I wish I could say that there is a great host of races and diverse species in the many human successor states that rose and fell and rose again, but there aren’t. I’ve heard stories of distant worlds and systems where non-human intelligence exists, but not here. I can’t say I’m proud of it, but our ancestors didn’t like the idea of sharing the stars, and wiped out any civilization they came across. Sad sure, but the ones that did it are long since dead, so why bother concern ourselves. I’ll tell you why; because the weapons they used, the weapons that ignite atmospheres and scour planets, are still out there, and are the top priority for our profession, the real reason they sent us out here, to keep the God-Weapons out of the hands of other successor states, to bring them into the fold of our military, and if all else fails, destroy them. Push them into a star or detonate gamma charges until all that remains is charred metal that vaguely resembles what once was, and then detonate a few more just in case.

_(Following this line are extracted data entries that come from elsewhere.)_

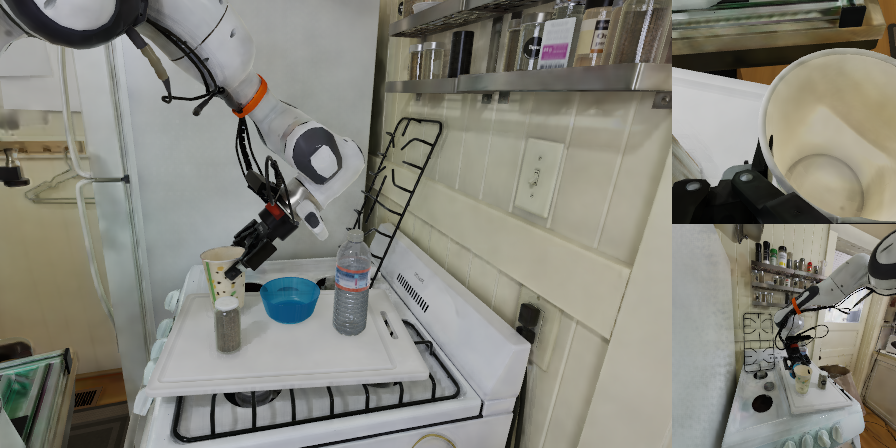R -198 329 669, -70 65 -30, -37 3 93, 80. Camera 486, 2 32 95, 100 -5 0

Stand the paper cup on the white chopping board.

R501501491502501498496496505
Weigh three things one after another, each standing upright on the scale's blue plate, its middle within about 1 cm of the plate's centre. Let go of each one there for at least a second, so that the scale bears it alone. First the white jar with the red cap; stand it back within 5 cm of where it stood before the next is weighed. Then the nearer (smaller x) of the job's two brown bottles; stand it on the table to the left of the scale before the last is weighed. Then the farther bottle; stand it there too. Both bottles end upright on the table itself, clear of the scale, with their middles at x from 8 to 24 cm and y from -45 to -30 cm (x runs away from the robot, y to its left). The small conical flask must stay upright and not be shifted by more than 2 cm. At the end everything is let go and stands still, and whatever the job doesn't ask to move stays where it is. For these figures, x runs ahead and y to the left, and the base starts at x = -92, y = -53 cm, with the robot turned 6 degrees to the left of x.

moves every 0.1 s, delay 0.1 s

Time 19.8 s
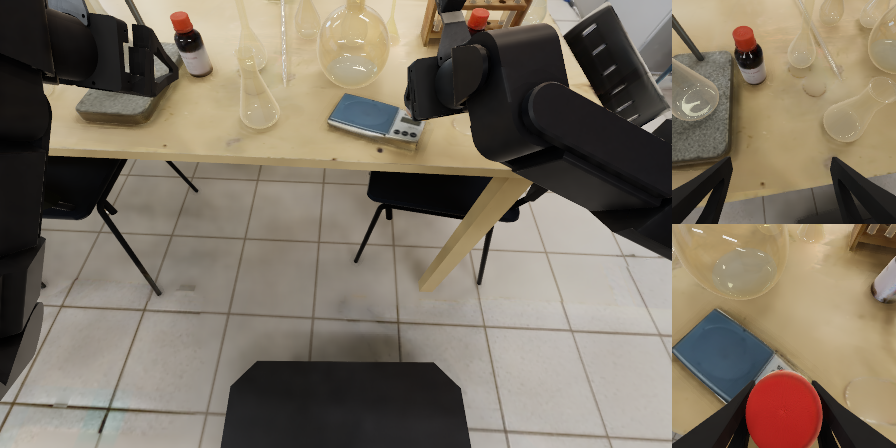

Then there are the truly titanic structures. The sort that you’d only a god could’ve made. Spheres build around stars to piloting them through the galaxy, systems capable of eradicating entire star systems, disk like structures as far across as the orbit of planets, computers that feeds off of stars like wood in a fire. The last reports of anything on that scale were dated from ten thousand years ago at the earliest. I didn’t think they were real. I didn’t want to think they were real. I had heard the stories of what they were used for in the fall of the Terran Domain; what the peak of humanity’s technology was capable of. But, as I would come to realize, reading about such things, sitting through lectures about such immense power, a re all too real.